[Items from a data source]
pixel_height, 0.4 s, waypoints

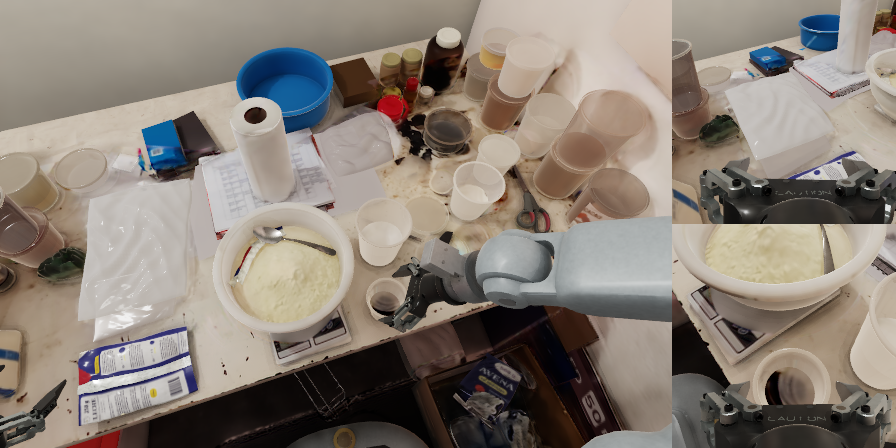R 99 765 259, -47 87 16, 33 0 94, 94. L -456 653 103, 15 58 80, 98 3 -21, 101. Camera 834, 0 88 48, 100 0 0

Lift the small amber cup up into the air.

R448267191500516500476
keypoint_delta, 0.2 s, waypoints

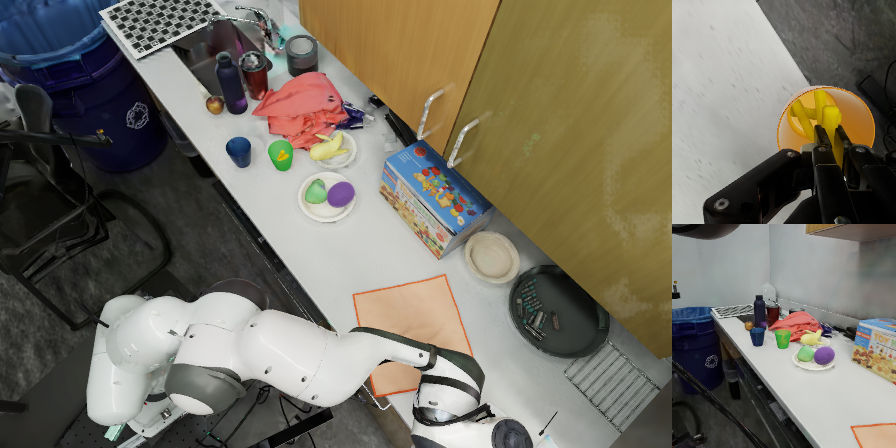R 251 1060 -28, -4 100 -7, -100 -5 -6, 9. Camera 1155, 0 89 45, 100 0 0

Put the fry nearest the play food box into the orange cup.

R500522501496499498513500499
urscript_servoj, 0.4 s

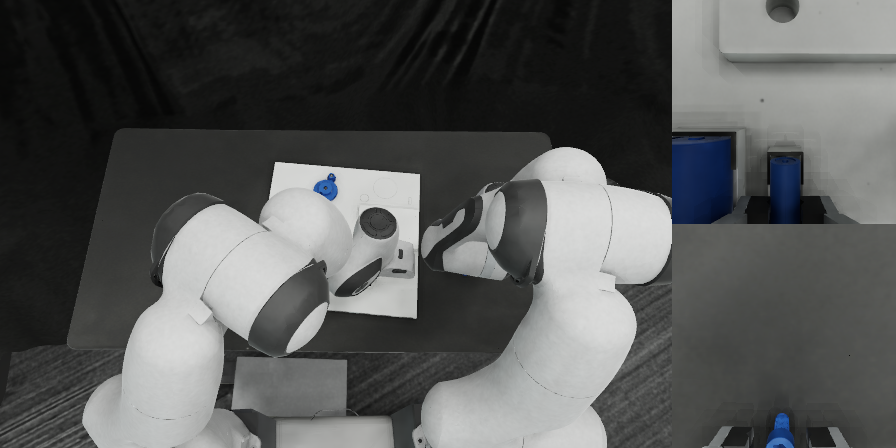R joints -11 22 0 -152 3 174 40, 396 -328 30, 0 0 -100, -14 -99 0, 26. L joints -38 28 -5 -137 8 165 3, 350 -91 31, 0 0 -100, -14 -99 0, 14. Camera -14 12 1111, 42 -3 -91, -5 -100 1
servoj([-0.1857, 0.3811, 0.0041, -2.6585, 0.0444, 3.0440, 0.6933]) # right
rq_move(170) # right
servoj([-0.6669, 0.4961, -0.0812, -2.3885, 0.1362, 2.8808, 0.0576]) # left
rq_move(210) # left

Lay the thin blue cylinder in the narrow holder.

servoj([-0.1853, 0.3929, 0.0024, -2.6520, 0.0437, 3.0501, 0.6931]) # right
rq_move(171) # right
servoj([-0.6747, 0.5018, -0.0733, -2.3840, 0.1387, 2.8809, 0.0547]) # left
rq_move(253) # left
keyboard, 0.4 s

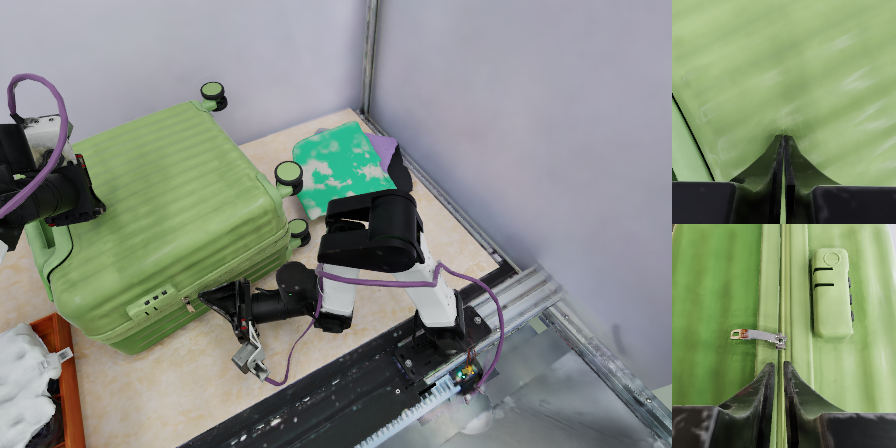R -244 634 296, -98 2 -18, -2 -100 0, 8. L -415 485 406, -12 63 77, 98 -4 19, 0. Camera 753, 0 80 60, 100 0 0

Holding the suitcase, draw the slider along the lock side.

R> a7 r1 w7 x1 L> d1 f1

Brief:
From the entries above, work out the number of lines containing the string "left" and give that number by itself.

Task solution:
4